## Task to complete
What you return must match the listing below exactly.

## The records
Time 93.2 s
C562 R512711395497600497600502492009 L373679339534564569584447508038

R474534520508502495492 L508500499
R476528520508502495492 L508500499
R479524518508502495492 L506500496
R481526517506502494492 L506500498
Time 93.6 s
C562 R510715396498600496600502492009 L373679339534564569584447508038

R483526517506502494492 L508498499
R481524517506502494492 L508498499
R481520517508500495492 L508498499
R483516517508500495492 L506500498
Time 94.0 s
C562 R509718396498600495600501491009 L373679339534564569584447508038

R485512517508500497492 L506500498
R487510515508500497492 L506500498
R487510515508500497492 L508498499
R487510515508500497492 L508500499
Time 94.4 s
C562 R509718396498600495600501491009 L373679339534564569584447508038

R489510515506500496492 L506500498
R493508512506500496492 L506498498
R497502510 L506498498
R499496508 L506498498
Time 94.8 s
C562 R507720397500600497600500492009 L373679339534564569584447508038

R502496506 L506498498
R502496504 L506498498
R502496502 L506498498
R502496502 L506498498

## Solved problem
Time 93.2 s
C562 R512711395497600497600502492009 L373679339534564569584447508038

R474534520508502495492 L508500499
R476528520508502495492 L508500499
R479524518508502495492 L506500496
R481526517506502494492 L506500498
Time 93.6 s
C562 R510715396498600496600502492009 L373679339534564569584447508038

R483526517506502494492 L508498499
R481524517506502494492 L508498499
R481520517508500495492 L508498499
R483516517508500495492 L506500498
Time 94.0 s
C562 R509718396498600495600501491009 L373679339534564569584447508038

R485512517508500497492 L506500498
R487510515508500497492 L506500498
R487510515508500497492 L508498499
R487510515508500497492 L508500499
Time 94.4 s
C562 R509718396498600495600501491009 L373679339534564569584447508038

R489510515506500496492 L506500498
R493508512506500496492 L506498498
R497502510 L506498498
R499496508 L506498498
Time 94.8 s
C562 R507720397500600497600500492009 L373679339534564569584447508038

R502496506 L506498498
R502496504 L506498498
R502496502 L506498498
R502496502 L506498498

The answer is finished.